秦朗刚进医院,还没换上白大褂,米色的风衣,驼色的衬衫,儒雅俊朗。
“早,辛苦了!”秦朗拍了拍医生的肩,对着病房里一双双讶异的视线含笑点头,来到池小影的病床前。
池小影来不及拭泪,一粒泪挂在眼睫上,她羞窘地一笑。
“怎么没有多睡会?”手术后,夏秀芬因为惊恐无助,一直在哭,还要人照料,秦朗陪着她直到凌晨,她坚持清醒地疼着,不肯要止痛棒。她疼得根本没办法好好睡,秦朗找了个暖水袋垫在输液管的下面,这样流进她体内的药液就是温的。他抓着她的手,神情疲惫,脸色发白。
后来,她终于沉沉地睡去,秦朗才离开,天差不多快亮了。
现在才刚过九点,他睡了几个小时?
刮了胡子,洗了澡,换了衣服,真是个干净的男人。
“你精神不够,医坏了病人怎么办?”
“我坐牢,你来看我。”秦朗笑说,抚了抚她乱蓬蓬的头发。“昨天受苦了。”他的语气里有着浓浓的不舍,状似无意地替她拭去眼睫上的泪珠。
“要想重生,总要付出一些代价。”她轻笑。
“你这样想是好事,那就把脑子里一切清空,今天尽量多睡。人在深睡时,伤口愈合得最快。”
“嗯。”她很配合地点头。“那你去看你的病人吧!”
“你也是我的病人。”他拉过小方凳,在她身边坐下。“明天我给你带杂志和3,还有一些特别的东西,让你打发打发时间。今天只能吃流汁,饿也要忍着。”
“什么特别的东西?”
“暂时先保密。杜医生查床来了。”秦朗微笑地站起来。
“秦医生对朋友真够周到的,不去专家门诊楼,先来病房。”杜医生打趣道,看着医案上今早刚提供的化验结果。

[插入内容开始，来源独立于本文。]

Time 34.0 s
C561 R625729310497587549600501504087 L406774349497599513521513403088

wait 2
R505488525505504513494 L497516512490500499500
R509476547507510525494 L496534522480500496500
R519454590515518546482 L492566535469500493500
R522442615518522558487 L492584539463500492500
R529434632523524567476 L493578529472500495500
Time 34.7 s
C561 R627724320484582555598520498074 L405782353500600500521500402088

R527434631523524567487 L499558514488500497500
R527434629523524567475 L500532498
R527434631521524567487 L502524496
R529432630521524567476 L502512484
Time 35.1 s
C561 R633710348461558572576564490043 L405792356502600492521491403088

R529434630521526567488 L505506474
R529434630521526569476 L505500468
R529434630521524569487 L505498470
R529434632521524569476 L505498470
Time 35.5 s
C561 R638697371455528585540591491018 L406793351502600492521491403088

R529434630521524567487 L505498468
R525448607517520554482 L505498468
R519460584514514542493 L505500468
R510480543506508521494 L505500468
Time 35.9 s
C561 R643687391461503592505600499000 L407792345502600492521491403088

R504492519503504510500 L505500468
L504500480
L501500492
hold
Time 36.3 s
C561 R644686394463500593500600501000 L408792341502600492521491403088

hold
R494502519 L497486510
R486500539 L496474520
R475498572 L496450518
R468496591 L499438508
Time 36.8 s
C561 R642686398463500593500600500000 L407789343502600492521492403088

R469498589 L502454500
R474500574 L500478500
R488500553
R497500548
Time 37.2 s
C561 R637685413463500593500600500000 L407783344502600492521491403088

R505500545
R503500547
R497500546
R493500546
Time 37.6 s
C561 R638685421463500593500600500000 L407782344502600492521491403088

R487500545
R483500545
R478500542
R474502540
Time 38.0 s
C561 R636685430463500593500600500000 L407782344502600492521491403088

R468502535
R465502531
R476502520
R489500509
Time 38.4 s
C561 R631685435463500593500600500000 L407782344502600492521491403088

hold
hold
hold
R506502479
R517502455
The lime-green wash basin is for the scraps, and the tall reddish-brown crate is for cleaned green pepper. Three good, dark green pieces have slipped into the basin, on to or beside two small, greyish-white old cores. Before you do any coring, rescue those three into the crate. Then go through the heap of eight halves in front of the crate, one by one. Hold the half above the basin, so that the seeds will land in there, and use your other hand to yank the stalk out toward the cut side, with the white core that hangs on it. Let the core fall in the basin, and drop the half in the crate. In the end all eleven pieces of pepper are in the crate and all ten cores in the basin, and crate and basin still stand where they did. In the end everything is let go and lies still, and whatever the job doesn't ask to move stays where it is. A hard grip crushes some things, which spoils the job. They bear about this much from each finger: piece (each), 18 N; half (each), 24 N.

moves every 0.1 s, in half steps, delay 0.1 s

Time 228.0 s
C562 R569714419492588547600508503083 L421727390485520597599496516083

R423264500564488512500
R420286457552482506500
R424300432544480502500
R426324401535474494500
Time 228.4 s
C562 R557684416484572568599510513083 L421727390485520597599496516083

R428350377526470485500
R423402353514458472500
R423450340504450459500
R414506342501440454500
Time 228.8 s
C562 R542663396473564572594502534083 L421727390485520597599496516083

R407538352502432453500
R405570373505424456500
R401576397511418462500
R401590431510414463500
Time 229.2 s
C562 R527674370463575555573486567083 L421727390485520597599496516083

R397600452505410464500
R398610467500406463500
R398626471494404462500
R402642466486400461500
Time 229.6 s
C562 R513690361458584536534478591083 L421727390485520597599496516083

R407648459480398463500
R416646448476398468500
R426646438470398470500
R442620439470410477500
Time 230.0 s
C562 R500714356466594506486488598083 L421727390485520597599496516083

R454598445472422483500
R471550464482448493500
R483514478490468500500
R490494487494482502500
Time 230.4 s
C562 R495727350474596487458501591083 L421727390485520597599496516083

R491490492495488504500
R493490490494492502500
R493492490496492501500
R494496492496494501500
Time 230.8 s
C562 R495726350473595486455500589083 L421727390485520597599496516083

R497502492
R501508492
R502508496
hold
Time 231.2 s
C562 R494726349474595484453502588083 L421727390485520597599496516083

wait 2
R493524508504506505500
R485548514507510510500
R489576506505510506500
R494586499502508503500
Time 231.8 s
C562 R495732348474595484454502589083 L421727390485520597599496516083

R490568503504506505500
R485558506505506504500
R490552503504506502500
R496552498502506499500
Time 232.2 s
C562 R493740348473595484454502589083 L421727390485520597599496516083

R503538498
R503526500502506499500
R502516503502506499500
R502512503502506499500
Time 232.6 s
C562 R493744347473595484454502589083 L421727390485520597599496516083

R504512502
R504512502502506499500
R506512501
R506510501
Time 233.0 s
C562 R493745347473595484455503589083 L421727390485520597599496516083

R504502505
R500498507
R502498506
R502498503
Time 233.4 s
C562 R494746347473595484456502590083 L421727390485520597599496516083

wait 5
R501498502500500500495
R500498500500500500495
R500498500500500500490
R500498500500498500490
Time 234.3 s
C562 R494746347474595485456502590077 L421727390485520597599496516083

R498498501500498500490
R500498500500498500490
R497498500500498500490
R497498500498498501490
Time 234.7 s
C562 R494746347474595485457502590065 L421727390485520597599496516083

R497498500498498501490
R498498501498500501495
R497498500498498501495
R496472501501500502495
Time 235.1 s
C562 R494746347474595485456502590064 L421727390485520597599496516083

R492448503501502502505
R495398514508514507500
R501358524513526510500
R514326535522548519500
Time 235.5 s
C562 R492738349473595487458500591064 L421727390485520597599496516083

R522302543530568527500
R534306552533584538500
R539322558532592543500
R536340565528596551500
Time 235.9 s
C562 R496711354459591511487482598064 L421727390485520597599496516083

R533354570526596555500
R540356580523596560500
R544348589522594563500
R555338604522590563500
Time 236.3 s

“不周到的朋友还叫朋友吗?”秦朗把脸转向大门,身子恰好遮住池小影的身体。
池小影盯着他宽阔的背影,一股暖流直达指尖。
杜医生一笑,查看了下伤口,询问了几个问题,就走了。
秦朗的手机在口袋里响个不停,他按掉,又呆了会,直到专家楼的护士追了过来,他才告别。
走了不久,小影搁在枕边的手机发出短消息的声音,是秦朗。
他在短信里只是写了在来医院里看到路边发生的一件趣事,简短的几句话,却让池小影又笑得咝咝直抽冷气。
如果他过分热切的表示关心,池小影会自然地排斥他、设防他,可现在,她觉着秦朗真的是个恰到好处的朋友,亦父亦兄,正是她生命里没有的。
多么幸运,她认识了他。
查床过后,吊液的吊液,休息的休息,病房里安静了下来,夏秀芬还没回来,池小影担心妈妈会不会迷路,可能药液里加了安定剂,不一会,她就睡着了。
醒来时,拿起手机看时间,都快十二点了,秦朗又有几条短信过来,和病情无关,都是他写的一些随想。